Feds Open Chevy Volt Safety Probe Following Crash Test Battery Fire

General Motors (GM) is offering owners of its Chevy Volt a free loaner vehicle if they are concerned about the possibility of a battery fire. The offer follows a decision by the National Highway Traffic Safety Administration (NHTSA) to open a formal investigation of the Chevy Volt, after recent crash tests resulted in one battery pack catching fire and one smoking and emitting sparks.
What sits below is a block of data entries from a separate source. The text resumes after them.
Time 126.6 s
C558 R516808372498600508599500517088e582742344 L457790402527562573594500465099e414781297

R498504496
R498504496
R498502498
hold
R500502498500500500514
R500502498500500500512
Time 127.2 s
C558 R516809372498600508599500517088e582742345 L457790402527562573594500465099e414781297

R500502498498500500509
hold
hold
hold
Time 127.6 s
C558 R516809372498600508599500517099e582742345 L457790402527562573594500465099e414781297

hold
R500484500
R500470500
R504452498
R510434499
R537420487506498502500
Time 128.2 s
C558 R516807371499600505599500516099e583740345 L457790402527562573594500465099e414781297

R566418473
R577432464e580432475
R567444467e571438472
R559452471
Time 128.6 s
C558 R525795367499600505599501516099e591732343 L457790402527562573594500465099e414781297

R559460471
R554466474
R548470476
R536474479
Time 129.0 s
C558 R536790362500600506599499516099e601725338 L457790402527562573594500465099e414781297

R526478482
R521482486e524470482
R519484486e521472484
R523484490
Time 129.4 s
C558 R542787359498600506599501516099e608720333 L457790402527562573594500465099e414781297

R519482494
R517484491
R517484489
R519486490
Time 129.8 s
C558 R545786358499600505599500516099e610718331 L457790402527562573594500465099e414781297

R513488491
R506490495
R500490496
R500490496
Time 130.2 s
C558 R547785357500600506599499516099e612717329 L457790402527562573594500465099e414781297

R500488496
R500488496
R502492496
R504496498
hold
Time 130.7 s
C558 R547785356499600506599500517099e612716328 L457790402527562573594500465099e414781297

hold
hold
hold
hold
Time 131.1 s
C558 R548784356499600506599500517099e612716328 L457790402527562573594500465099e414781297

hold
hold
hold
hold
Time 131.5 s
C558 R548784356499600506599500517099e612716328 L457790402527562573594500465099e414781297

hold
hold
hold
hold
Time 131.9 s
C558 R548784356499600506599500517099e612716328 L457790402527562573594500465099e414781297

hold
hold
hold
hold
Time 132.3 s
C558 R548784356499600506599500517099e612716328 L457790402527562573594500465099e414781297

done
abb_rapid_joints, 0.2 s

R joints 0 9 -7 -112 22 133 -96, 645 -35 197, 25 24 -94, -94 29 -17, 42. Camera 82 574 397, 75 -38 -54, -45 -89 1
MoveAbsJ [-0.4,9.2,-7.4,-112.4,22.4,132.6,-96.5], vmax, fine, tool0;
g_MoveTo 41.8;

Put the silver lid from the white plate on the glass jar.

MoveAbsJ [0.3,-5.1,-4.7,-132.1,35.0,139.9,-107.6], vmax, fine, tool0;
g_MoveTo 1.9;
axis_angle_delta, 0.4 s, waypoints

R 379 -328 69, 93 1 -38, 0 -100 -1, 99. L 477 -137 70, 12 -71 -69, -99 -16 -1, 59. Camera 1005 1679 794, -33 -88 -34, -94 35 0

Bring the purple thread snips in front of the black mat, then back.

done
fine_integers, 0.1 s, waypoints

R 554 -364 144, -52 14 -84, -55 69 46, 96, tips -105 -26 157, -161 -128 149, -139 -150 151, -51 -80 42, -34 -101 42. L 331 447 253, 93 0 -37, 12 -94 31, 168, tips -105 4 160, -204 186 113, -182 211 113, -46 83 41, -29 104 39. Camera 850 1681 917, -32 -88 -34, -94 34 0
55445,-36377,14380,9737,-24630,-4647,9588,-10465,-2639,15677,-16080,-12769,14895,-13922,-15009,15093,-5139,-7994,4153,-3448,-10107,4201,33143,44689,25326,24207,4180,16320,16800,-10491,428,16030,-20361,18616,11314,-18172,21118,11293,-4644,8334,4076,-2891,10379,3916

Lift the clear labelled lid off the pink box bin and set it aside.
The hybrid Chevy Volt is powered by a lithium-ion battery and has an electric motor onboard to power the vehicle when the charge runs low. Lithium ion batteries are used also used all-electric cars such as the Nissan Leaf and Tesla Roadster. As we reported earlier this month, the NHTSA began looking at the batteries following a fire at a Wisconsin garage where agency was storing a wrecked Chevy Volt. The fire occurred this spring, three weeks after the Chevy Volt was damaged in a side-impact crash test. General Motors had blamed the agency for the fire, alleging the blaze occurred because the lithium-ion battery had not been deactivated properly.

According to a report from The Financial Times, the NHTSA has since been able to replicate the battery fire during three tests conducted earlier this month. While the first test, conducted on November 16, did not result in a fire, a battery pack on a second Chevy Volt caught fire a week after it was subjected to a crash test on November 17. A Volt crash tested on November 18 resulted in the emission of sparks and smoke from the battery.

“NHTSA is not aware of any roadway crashes that have resulted in battery-related fires in Chevy Volts or other vehicles powered by lithium-ion batteries,” the agency said in a statement. “However, the agency is concerned that damage to the Volt’s batteries as part of three tests that are explicitly designed to replicate real-world crash scenarios have resulted in fire. NHTSA is therefore opening a safety defect investigation of Chevy Volts, which could experience a battery-related fire following a crash. Chevy Volt owners whose vehicles have not been in a serious crash do not have reason for concern.”

The NHTSA said that if the investigation uncovers an “unreasonable risk to safety,” it would take immediate action “to notify consumers and ensure that GM communicates with current vehicle owners.” While such action could include a recall, the statement said it was too early to tell if that would be the case.

In its own statement, GM said there have been no comparable incidents reported in the field, pointing to the fact that all Chevy Volts are equipped with the OnStar system, which would report in real time “any crash significant enough to potentially compromise battery integrity.”

Nevertheless, GM is trying to reassure the 6,000 vehicle owners who have purchased a Chevy Volt. “Any Volt owner concerned about safety can contact his or her Volt advisor to arrange for a free GM vehicle loan until resolution of the issue,” GM said in a statement.

“The Volt is a five-star safety car. Even though no customer has experienced in the real world what was identified in this latest testing of post-crash situations, we’re taking critical steps to ensure customer satisfaction and safety,” Mark Reuss, president, GM North America, said.